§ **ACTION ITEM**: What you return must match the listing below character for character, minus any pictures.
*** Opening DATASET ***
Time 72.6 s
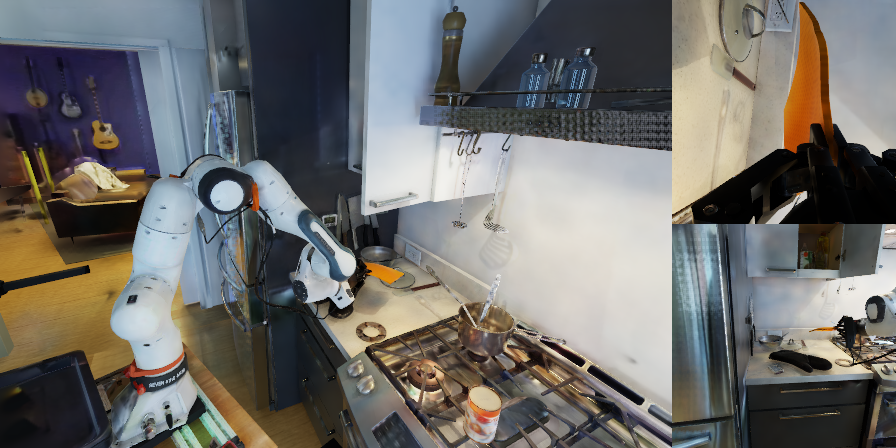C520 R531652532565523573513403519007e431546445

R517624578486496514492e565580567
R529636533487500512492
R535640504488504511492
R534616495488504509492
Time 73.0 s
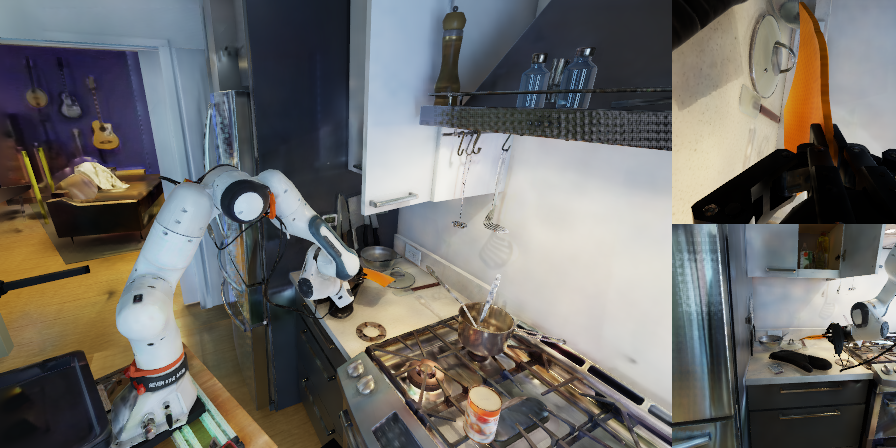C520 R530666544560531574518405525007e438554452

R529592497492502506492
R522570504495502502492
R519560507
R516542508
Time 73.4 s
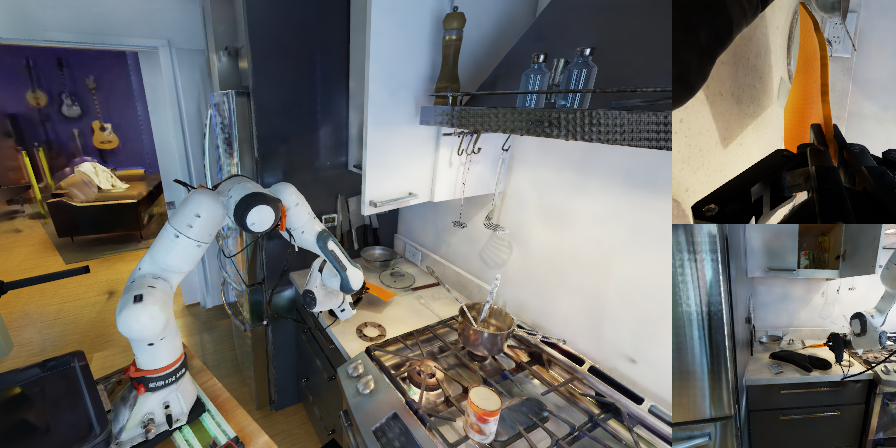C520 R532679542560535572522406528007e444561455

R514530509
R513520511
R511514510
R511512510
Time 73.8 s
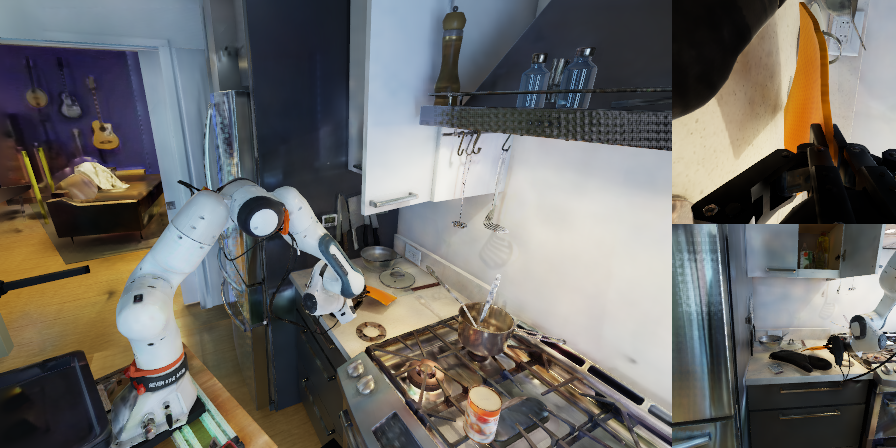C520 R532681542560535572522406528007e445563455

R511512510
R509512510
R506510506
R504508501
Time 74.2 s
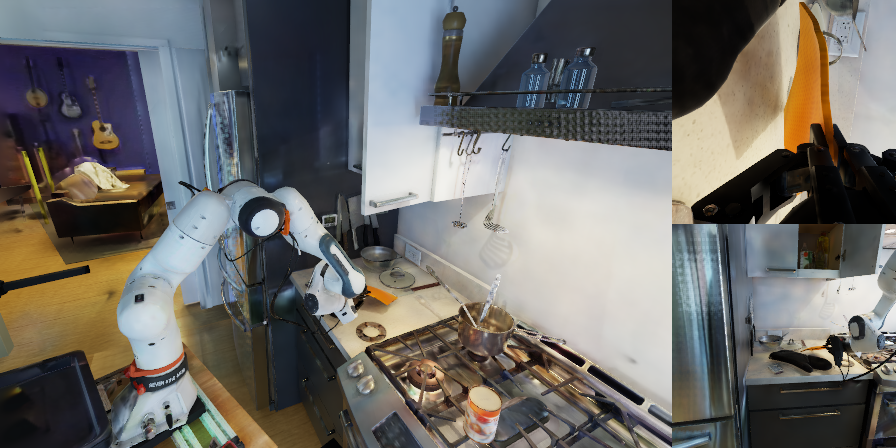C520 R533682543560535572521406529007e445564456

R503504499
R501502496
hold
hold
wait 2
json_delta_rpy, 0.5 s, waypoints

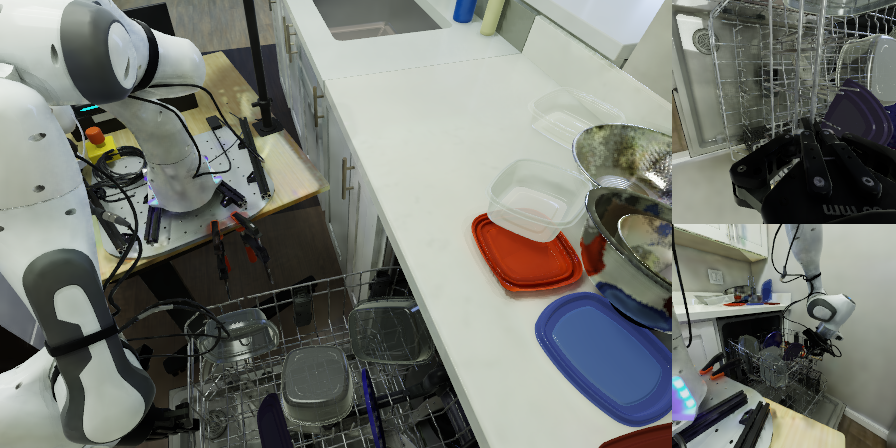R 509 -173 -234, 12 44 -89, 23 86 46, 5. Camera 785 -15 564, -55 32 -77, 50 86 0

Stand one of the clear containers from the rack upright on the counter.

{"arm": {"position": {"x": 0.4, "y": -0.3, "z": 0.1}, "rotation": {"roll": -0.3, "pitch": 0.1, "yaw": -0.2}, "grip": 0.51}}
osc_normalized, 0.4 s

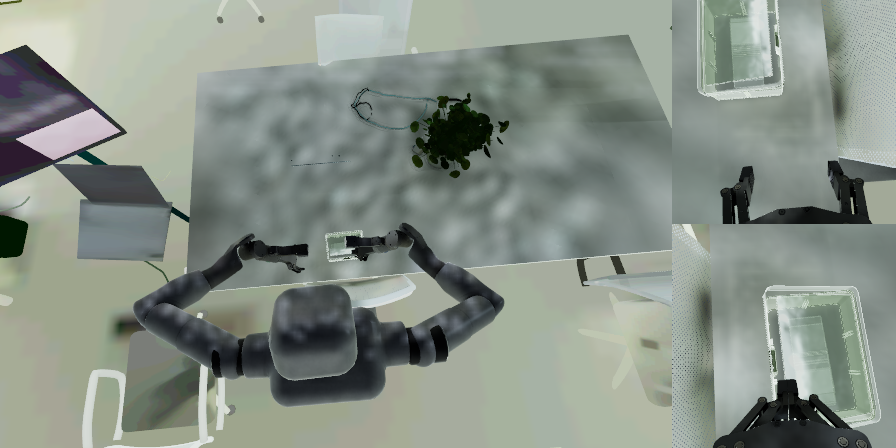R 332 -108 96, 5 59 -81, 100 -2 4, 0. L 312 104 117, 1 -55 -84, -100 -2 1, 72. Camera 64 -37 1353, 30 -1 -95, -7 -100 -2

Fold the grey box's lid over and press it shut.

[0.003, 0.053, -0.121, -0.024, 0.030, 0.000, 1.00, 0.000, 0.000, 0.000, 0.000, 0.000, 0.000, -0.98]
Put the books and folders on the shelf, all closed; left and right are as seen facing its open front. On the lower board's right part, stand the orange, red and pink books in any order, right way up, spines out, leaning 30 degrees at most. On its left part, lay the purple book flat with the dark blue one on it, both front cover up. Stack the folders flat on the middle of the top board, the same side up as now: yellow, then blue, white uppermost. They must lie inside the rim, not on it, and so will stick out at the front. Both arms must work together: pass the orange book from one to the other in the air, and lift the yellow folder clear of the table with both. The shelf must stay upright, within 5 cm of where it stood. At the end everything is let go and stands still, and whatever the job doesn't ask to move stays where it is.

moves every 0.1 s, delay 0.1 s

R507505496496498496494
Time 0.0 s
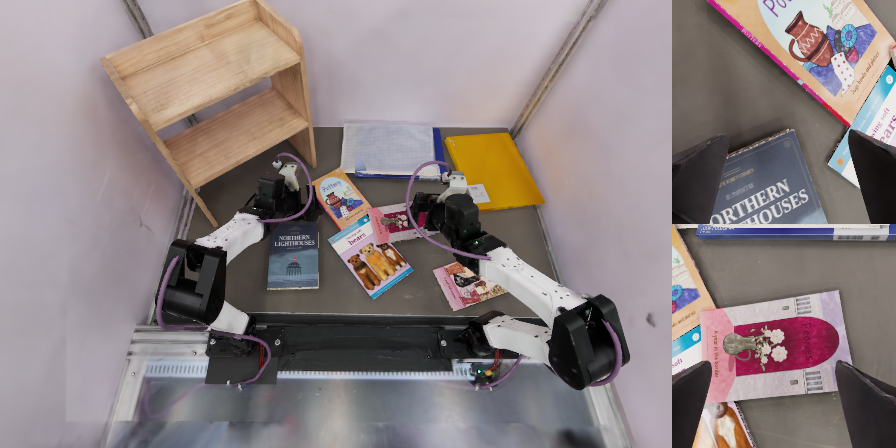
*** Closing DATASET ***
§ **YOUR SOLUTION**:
Time 72.6 s
C520 R531652532565523573513403519007e431546445

R517624578486496514492e565580567
R529636533487500512492
R535640504488504511492
R534616495488504509492
Time 73.0 s
C520 R530666544560531574518405525007e438554452

R529592497492502506492
R522570504495502502492
R519560507
R516542508
Time 73.4 s
C520 R532679542560535572522406528007e444561455

R514530509
R513520511
R511514510
R511512510
Time 73.8 s
C520 R532681542560535572522406528007e445563455

R511512510
R509512510
R506510506
R504508501
Time 74.2 s
C520 R533682543560535572521406529007e445564456

R503504499
R501502496
hold
hold
wait 2
json_delta_rpy, 0.5 s, waypoints

R 509 -173 -234, 12 44 -89, 23 86 46, 5. Camera 785 -15 564, -55 32 -77, 50 86 0

Stand one of the clear containers from the rack upright on the counter.

{"arm": {"position": {"x": 0.4, "y": -0.3, "z": 0.1}, "rotation": {"roll": -0.3, "pitch": 0.1, "yaw": -0.2}, "grip": 0.51}}
osc_normalized, 0.4 s

R 332 -108 96, 5 59 -81, 100 -2 4, 0. L 312 104 117, 1 -55 -84, -100 -2 1, 72. Camera 64 -37 1353, 30 -1 -95, -7 -100 -2

Fold the grey box's lid over and press it shut.

[0.003, 0.053, -0.121, -0.024, 0.030, 0.000, 1.00, 0.000, 0.000, 0.000, 0.000, 0.000, 0.000, -0.98]
Put the books and folders on the shelf, all closed; left and right are as seen facing its open front. On the lower board's right part, stand the orange, red and pink books in any order, right way up, spines out, leaning 30 degrees at most. On its left part, lay the purple book flat with the dark blue one on it, both front cover up. Stack the folders flat on the middle of the top board, the same side up as now: yellow, then blue, white uppermost. They must lie inside the rim, not on it, and so will stick out at the front. Both arms must work together: pass the orange book from one to the other in the air, and lift the yellow folder clear of the table with both. The shelf must stay upright, within 5 cm of where it stood. At the end everything is let go and stands still, and whatever the job doesn't ask to move stays where it is.

moves every 0.1 s, delay 0.1 s

R507505496496498496494
Time 0.0 s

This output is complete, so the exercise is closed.